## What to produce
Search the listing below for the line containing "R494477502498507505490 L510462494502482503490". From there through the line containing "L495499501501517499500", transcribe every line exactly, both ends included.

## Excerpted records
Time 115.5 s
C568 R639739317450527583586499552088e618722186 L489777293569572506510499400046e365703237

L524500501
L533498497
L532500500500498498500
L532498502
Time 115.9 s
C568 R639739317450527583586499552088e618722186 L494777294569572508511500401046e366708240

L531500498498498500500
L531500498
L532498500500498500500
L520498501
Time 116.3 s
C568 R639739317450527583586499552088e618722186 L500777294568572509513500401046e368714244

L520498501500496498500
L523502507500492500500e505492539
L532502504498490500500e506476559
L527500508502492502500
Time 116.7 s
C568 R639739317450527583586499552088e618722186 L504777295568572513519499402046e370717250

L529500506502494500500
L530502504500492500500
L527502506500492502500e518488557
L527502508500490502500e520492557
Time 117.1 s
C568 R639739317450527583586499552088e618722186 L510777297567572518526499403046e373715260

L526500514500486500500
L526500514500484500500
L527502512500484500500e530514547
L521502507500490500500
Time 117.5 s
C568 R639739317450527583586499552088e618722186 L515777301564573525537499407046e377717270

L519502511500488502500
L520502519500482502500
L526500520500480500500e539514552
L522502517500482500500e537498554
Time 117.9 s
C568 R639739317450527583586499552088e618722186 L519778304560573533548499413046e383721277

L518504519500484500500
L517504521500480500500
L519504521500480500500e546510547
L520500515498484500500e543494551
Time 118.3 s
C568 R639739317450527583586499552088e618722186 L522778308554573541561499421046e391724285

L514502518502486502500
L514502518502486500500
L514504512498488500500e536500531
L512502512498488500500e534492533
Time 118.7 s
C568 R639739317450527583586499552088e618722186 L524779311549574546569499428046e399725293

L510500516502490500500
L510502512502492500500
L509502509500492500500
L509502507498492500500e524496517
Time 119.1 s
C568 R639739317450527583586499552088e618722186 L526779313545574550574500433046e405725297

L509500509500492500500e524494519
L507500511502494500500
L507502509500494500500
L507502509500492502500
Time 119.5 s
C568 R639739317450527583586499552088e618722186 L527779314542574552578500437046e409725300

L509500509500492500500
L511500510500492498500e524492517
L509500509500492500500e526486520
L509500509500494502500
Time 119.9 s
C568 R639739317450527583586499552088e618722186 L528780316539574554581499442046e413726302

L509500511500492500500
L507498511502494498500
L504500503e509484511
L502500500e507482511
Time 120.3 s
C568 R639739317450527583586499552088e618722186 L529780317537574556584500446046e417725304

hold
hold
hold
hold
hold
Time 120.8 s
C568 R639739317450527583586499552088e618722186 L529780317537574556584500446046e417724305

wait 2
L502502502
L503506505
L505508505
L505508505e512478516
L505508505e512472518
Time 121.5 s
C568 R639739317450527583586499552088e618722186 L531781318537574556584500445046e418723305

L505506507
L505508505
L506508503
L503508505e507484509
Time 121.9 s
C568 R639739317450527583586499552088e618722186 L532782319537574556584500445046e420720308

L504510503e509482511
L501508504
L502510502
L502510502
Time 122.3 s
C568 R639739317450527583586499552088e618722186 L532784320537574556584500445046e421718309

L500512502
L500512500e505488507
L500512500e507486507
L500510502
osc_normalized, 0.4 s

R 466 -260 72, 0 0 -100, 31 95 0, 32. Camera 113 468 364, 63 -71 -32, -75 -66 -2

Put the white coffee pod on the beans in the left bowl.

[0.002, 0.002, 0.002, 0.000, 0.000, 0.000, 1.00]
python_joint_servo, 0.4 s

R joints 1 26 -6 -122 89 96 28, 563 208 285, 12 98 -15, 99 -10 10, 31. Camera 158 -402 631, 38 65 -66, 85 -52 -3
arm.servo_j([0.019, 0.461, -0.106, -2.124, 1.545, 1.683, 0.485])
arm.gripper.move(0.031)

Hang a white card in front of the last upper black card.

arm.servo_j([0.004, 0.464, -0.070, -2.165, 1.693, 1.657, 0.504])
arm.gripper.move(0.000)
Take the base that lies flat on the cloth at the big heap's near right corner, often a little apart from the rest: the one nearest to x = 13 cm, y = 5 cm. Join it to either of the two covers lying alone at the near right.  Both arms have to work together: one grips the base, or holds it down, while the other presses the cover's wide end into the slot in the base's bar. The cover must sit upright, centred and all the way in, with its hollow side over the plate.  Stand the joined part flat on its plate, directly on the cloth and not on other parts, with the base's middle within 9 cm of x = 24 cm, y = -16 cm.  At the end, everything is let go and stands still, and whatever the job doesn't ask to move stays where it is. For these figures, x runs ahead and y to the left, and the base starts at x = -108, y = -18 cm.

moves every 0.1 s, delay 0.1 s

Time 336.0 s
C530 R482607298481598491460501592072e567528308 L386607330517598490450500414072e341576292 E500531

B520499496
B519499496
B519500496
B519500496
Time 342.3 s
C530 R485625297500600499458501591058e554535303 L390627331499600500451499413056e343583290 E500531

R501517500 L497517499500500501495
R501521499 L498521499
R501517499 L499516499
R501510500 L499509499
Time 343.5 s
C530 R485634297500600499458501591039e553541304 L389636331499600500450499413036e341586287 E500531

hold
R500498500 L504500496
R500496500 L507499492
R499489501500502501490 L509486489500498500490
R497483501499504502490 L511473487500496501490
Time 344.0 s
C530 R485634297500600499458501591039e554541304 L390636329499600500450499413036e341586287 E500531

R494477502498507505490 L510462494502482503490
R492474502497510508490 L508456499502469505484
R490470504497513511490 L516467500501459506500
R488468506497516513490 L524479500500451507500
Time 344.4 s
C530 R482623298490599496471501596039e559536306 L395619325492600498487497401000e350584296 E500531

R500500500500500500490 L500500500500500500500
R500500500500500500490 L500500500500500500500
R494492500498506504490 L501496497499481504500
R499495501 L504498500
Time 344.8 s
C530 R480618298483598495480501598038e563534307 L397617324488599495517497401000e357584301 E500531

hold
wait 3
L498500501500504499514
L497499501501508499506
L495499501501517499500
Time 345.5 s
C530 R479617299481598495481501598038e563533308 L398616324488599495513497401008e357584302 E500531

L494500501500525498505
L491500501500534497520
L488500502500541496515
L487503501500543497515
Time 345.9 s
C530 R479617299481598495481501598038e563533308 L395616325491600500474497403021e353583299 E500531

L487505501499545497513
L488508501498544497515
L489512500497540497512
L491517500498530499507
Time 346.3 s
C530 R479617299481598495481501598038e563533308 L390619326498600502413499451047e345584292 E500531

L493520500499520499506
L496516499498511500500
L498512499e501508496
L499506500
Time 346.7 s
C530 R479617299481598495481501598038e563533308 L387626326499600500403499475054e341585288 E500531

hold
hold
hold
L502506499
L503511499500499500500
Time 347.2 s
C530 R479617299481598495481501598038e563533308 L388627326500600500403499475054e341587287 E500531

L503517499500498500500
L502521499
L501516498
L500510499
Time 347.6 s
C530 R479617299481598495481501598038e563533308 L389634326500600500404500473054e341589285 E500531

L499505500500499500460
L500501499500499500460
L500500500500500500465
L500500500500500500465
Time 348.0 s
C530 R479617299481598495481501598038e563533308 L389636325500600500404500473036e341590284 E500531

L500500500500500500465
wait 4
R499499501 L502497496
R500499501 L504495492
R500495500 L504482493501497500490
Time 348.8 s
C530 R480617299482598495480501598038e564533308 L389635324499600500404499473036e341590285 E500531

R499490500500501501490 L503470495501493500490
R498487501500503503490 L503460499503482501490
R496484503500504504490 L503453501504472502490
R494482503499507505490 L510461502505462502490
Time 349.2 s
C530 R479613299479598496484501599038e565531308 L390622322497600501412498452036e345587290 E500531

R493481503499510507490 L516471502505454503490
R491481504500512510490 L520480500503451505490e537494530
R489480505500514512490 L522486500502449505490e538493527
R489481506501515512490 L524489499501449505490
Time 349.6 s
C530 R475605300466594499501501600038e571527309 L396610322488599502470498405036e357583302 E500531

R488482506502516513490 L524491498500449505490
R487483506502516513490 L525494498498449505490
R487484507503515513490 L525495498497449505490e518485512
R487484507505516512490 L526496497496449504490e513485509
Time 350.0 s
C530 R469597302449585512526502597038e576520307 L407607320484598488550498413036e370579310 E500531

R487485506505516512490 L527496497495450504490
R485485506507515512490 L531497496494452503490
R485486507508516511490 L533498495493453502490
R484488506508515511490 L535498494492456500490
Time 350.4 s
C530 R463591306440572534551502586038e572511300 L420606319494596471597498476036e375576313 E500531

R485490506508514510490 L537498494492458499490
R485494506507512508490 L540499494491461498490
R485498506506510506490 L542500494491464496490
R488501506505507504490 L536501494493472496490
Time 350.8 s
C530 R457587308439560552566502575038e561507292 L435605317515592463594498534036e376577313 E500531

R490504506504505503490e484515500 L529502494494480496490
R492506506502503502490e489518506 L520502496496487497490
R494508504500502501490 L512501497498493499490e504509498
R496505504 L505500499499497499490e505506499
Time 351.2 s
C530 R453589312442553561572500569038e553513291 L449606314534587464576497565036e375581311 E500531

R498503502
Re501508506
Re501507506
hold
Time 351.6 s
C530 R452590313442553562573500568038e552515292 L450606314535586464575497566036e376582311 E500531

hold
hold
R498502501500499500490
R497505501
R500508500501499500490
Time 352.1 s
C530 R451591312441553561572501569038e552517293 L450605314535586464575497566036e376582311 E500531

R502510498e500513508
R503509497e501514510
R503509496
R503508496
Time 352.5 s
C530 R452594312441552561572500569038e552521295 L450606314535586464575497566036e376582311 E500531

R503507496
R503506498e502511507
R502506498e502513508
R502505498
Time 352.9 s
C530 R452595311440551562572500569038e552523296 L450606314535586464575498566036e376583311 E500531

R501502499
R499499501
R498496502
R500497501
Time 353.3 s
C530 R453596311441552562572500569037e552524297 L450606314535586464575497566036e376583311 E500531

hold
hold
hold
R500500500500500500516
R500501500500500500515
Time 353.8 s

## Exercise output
R494477502498507505490 L510462494502482503490
R492474502497510508490 L508456499502469505484
R490470504497513511490 L516467500501459506500
R488468506497516513490 L524479500500451507500
Time 344.4 s
C530 R482623298490599496471501596039e559536306 L395619325492600498487497401000e350584296 E500531

R500500500500500500490 L500500500500500500500
R500500500500500500490 L500500500500500500500
R494492500498506504490 L501496497499481504500
R499495501 L504498500
Time 344.8 s
C530 R480618298483598495480501598038e563534307 L397617324488599495517497401000e357584301 E500531

hold
wait 3
L498500501500504499514
L497499501501508499506
L495499501501517499500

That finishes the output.